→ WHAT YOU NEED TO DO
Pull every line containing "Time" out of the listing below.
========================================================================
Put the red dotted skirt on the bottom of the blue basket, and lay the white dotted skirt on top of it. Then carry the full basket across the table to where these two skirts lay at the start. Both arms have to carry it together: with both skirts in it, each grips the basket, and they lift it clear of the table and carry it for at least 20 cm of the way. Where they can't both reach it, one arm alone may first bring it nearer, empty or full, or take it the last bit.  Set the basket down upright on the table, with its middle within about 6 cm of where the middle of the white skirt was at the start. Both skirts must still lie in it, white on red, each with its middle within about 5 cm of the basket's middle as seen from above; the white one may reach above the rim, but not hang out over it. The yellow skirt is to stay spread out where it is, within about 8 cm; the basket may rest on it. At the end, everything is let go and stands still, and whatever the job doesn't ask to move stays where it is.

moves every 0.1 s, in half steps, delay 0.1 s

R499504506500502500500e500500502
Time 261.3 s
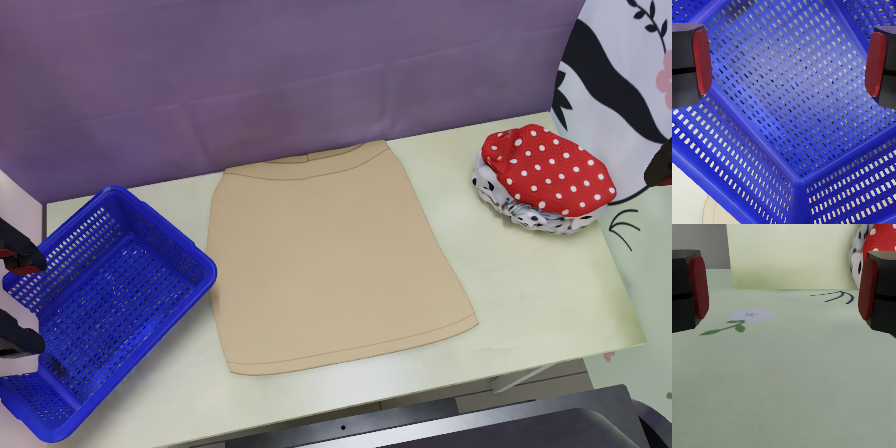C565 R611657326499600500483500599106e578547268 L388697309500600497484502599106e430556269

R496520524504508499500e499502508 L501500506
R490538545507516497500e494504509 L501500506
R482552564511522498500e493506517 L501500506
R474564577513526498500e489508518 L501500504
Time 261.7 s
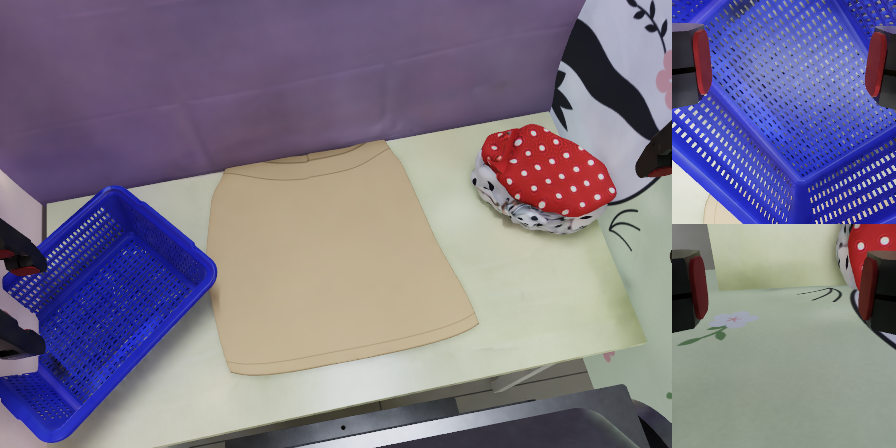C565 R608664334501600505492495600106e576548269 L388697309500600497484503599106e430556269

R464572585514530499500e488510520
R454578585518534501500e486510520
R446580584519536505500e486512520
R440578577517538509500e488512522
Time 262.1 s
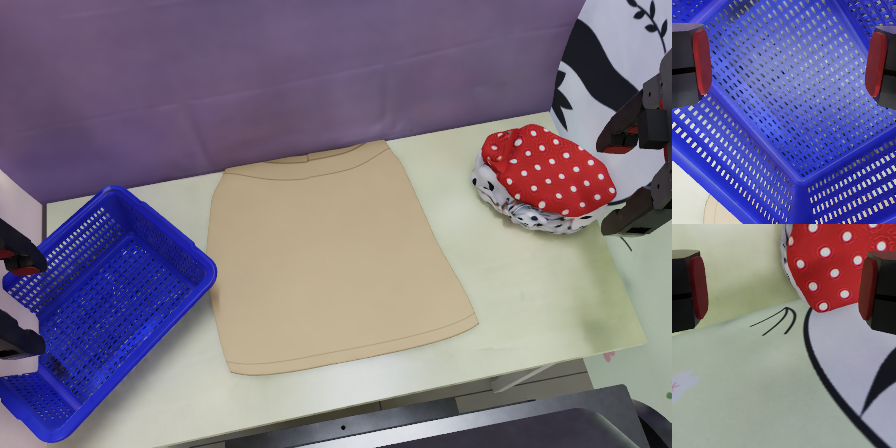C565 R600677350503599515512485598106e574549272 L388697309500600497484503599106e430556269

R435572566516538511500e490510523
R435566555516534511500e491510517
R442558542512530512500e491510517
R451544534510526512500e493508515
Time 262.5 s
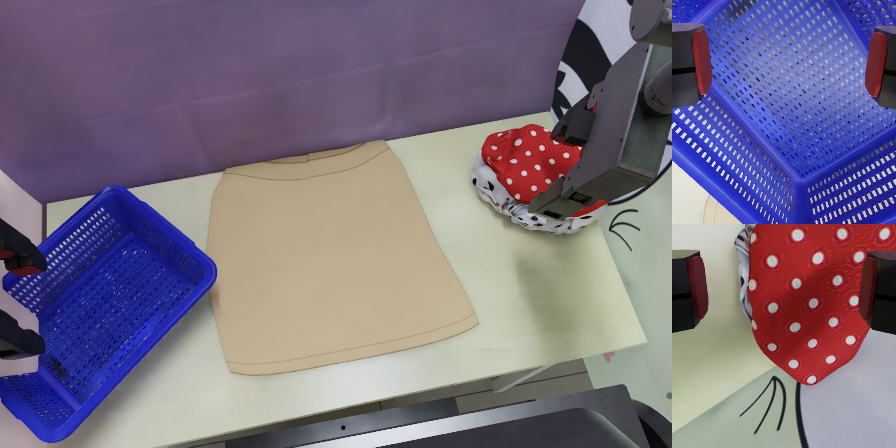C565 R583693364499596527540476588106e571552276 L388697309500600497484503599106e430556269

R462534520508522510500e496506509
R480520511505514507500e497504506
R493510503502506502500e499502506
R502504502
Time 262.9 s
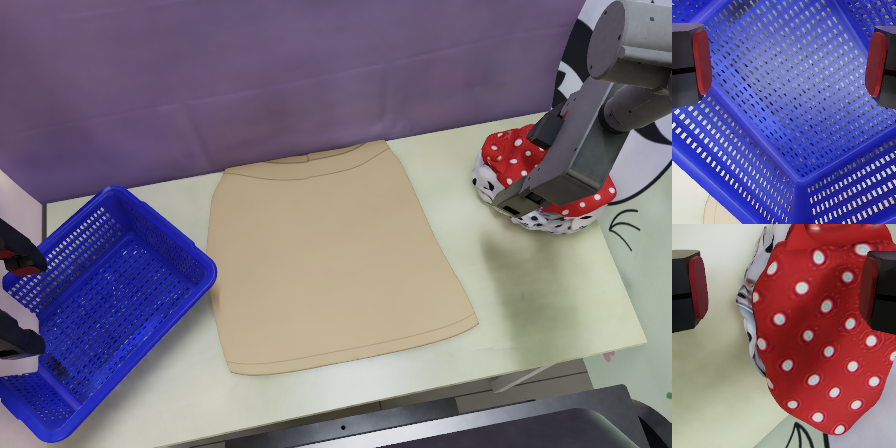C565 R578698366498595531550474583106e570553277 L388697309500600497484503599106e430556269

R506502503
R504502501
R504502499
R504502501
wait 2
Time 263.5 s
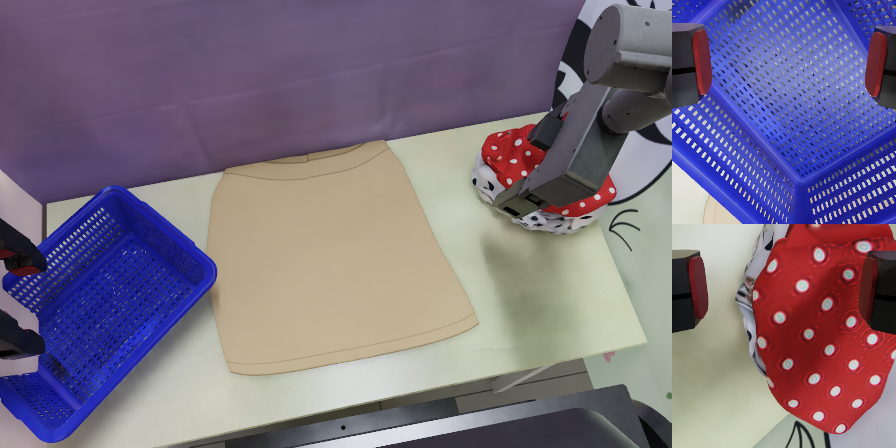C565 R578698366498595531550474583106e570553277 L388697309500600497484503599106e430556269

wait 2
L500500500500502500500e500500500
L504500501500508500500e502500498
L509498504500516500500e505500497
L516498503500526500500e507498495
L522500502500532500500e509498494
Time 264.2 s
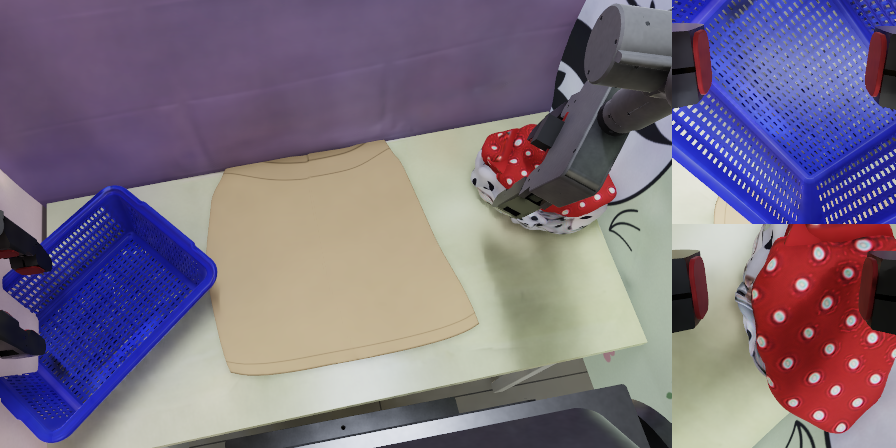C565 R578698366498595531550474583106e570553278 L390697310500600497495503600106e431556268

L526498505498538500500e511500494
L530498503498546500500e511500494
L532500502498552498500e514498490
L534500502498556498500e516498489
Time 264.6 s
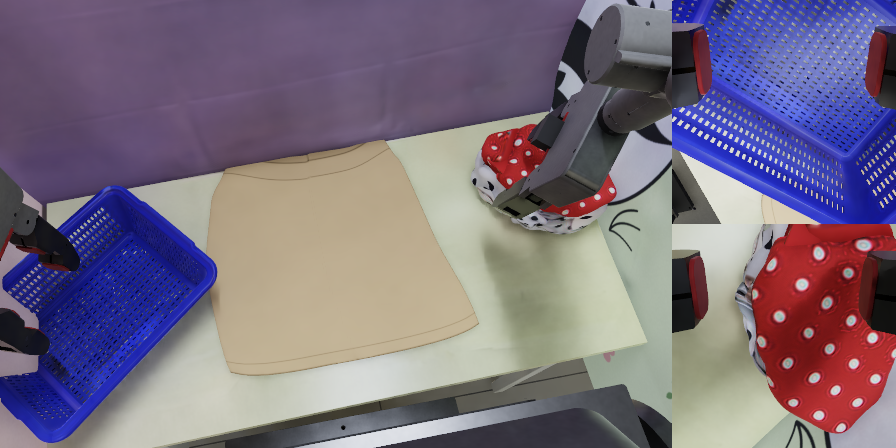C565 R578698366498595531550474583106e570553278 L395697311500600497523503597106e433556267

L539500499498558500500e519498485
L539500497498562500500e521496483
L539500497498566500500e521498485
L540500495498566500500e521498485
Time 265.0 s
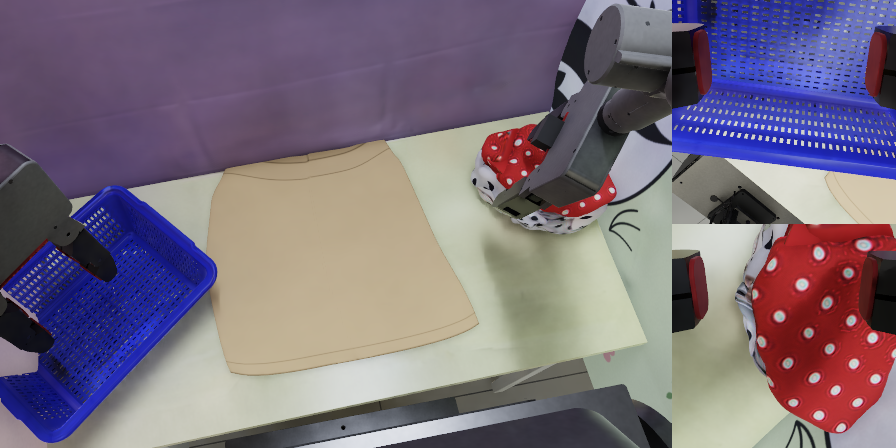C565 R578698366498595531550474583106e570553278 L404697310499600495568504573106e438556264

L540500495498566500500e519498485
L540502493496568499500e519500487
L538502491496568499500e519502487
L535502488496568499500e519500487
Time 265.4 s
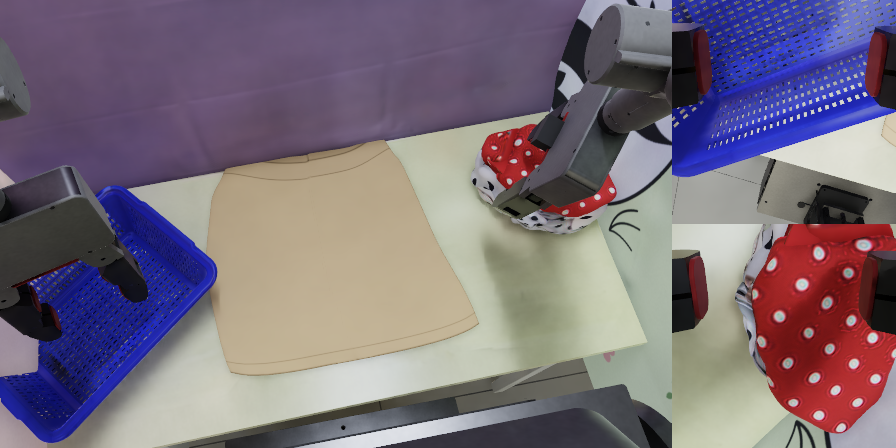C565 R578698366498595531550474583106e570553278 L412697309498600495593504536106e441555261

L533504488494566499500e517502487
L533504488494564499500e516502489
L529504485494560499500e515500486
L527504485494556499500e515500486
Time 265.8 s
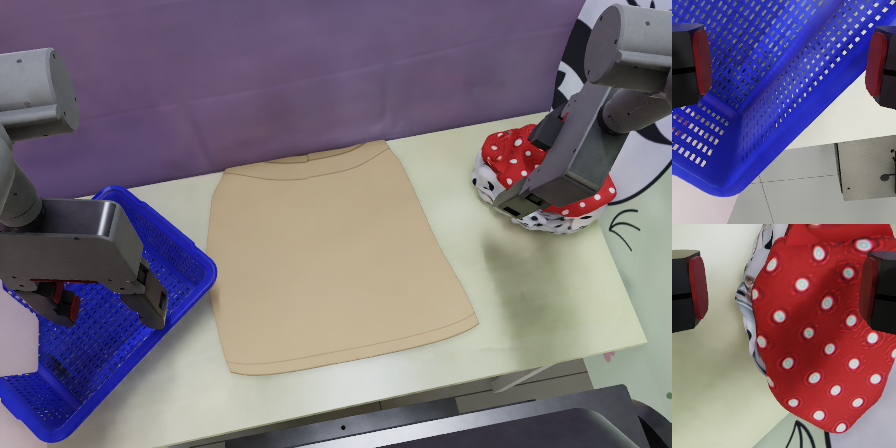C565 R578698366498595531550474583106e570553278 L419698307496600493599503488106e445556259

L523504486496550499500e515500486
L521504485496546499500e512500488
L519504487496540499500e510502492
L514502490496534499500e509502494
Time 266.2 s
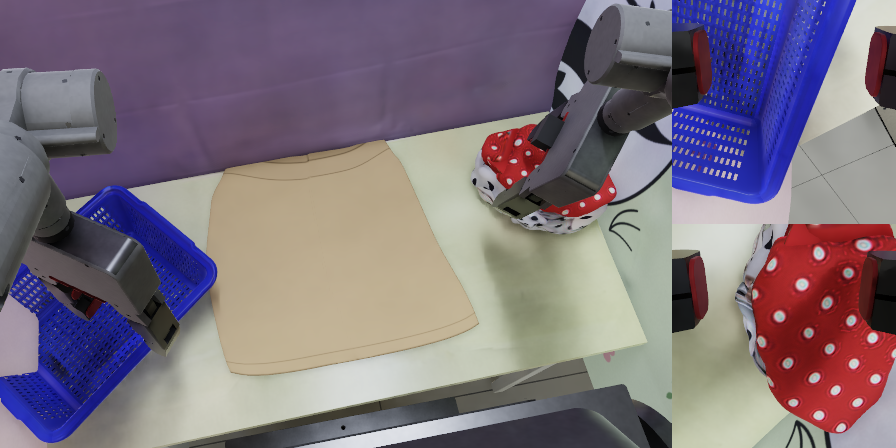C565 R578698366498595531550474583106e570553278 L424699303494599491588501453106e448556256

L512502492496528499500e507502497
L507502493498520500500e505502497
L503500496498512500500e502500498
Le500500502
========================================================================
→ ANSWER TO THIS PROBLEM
Time 261.3 s
Time 261.7 s
Time 262.1 s
Time 262.5 s
Time 262.9 s
Time 263.5 s
Time 264.2 s
Time 264.6 s
Time 265.0 s
Time 265.4 s
Time 265.8 s
Time 266.2 s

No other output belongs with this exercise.